I haven't, but now I have. I took https://opus-codec.org/static/examples/samples/music_orig.wa... from https://opus-codec.org/examples/. Then I wrote the following snippet of Python code:

    from scipy.io import wavfile
    import numpy as np
    import zstd

    sampling_rate, samples = wavfile.read(r'data/bootleg-compress/music_orig.wav')
    orig = samples.tobytes()

    naive_compressed = zstd.ZSTD_compress(orig)
    deltas = np.diff(samples, prepend=samples.dtype.type(0), axis=0) # Per-channel deltas.
    compressed_deltas = zstd.ZSTD_compress(deltas.ravel()) # Interleave channels and compress.

    decompressed_deltas = np.frombuffer(zstd.ZSTD_uncompress(compressed_deltas), dtype=samples.dtype)
    decompressed = np.cumsum(decompressed_deltas.reshape(deltas.shape), axis=0, dtype=samples.dtype)
    assert np.array_equal(samples, decompressed)

    print(len(orig))
    print(len(naive_compressed))
    print(len(compressed_deltas))
giving:

    17432876
    15518973
    12817602
Looks like my initial estimation of 2-4 was way off (when FLAC achieves ~2 this should've been a red flag), but you do get a ~1.36x reduction in space at basically memory read speed.

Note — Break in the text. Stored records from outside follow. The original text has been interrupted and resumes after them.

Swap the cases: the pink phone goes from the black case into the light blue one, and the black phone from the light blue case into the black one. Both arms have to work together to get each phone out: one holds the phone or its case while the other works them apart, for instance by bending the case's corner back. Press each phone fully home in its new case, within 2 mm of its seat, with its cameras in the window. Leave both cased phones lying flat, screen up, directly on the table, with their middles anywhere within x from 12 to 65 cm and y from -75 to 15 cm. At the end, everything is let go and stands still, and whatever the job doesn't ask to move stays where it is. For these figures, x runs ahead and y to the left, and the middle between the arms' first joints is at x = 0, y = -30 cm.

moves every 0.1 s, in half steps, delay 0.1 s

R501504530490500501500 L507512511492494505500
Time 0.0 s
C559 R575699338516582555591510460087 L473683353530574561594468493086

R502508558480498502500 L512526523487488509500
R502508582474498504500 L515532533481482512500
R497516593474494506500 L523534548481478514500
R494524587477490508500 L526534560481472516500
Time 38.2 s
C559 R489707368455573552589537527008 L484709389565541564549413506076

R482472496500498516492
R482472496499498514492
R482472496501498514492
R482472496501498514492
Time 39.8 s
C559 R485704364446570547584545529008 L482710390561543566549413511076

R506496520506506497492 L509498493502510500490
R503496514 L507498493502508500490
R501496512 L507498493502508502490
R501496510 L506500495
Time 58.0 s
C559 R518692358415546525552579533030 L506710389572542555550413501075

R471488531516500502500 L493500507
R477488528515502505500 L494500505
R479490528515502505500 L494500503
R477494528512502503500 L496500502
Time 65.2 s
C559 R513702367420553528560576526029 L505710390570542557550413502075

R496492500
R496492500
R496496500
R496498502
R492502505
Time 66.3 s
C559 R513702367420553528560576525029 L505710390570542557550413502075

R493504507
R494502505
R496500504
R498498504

Using an encoding for second order differences with storing -127 <= d <= 127 using 1 byte and the others 2 bytes (for an input of 16-bit audio) I got a ratio of ~1.50 for something that can still operate entirely at RAM speed:

    orig = samples.tobytes()
    deltas = np.diff(samples, prepend=samples.dtype.type(0), axis=0)      # Per-channel deltas.
    delta_deltas = np.diff(deltas, prepend=samples.dtype.type(0), axis=0) # Per-channel second-order differences.

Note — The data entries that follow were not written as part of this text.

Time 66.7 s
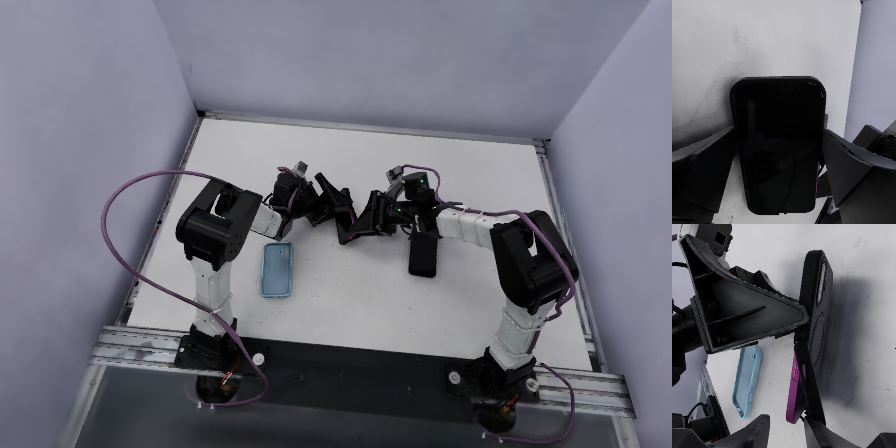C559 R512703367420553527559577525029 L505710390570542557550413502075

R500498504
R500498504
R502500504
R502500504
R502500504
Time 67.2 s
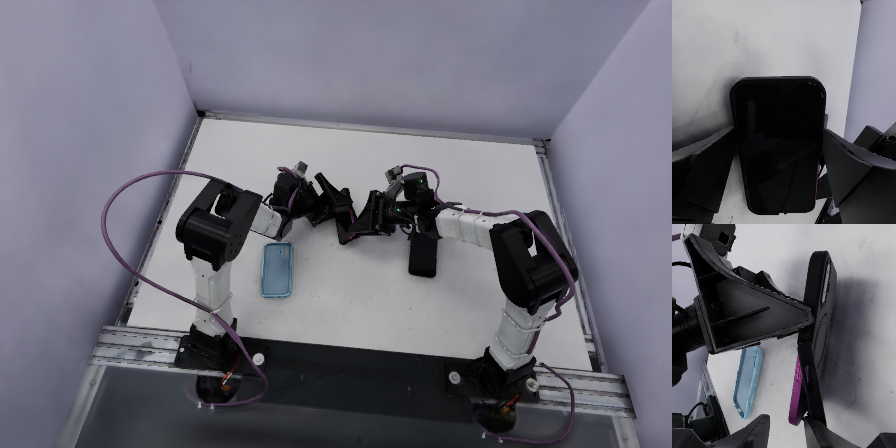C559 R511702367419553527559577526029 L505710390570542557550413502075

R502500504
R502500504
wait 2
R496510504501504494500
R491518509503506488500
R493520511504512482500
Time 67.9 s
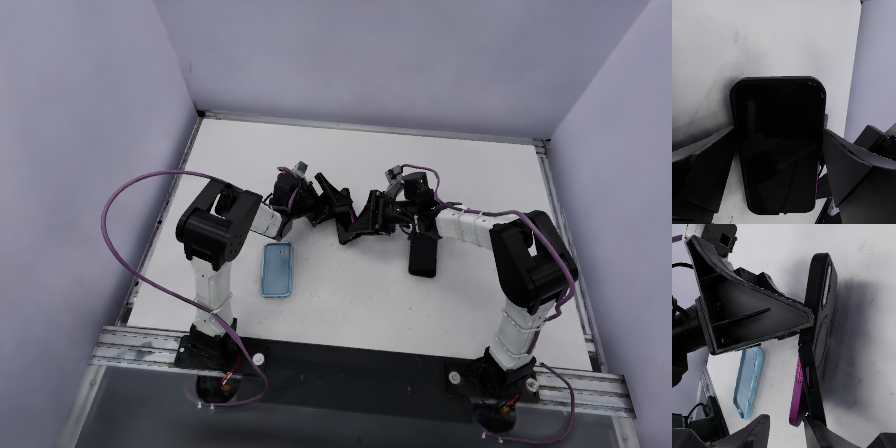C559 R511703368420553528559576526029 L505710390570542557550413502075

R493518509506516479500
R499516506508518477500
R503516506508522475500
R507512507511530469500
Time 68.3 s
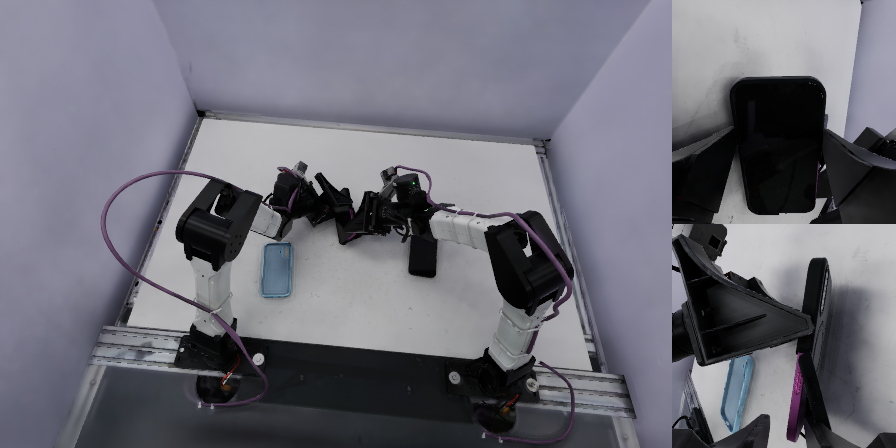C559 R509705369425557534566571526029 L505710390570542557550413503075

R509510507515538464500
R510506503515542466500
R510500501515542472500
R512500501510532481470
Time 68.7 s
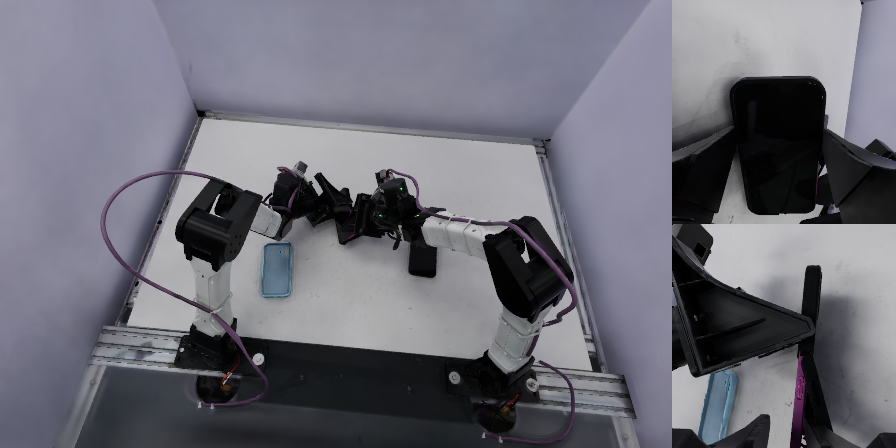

    # Many small differences, encode almost all 1-byte differences using 1 byte,
    # using 3 bytes for larger differences. Interleave channels and encode.
    small = np.sum(np.abs(delta_deltas.ravel()) <= 127)
    bootleg = np.zeros(small + (len(delta_deltas.ravel()) - small) * 3, dtype=np.uint8)
    i = 0
    for dda in delta_deltas.flatten():
        if -127 <= dda <= 127:
            bootleg[i] = dda + 127
            i += 1
        else:
            bootleg[i] = 255
            bootleg[i + 1] = (dda + 2**15) % 256
            bootleg[i + 2] = (dda + 2**15) // 256
            i += 3

    compressed_bootleg = zstd.ZSTD_compress(bootleg)
    print(len(compressed_bootleg))

    decompressed_bootleg = zstd.ZSTD_uncompress(compressed_bootleg)
    result = []

    i = 0
    while i < len(bootleg):
        if bootleg[i] < 255:
            result.append(decompressed_bootleg[i] - 127)
            i += 1
        else:
            lo = decompressed_bootleg[i + 1]
            hi = decompressed_bootleg[i + 2]
            result.append(256*hi + lo - 2**15)
            i += 3

    decompressed_delta_deltas = np.array(result, dtype=samples.dtype).reshape(delta_deltas.shape)
    decompressed_deltas = np.cumsum(decompressed_delta_deltas, axis=0, dtype=samples.dtype)
    decompressed = np.cumsum(decompressed_deltas, axis=0, dtype=samples.dtype)
    assert np.array_equal(samples, decompressed)
Prints 11593846.
While I also want a low-computation codec that can save space, the historical use cases unfortunately assumes a lot more CPU power to be compensated for a lot less bandwidth, so there's little research in this area, and there's no real incentive to make something like ProRes and DNxHD as if you are editing audio the SSD speeds has been so fast that you'll run into CPU problems first.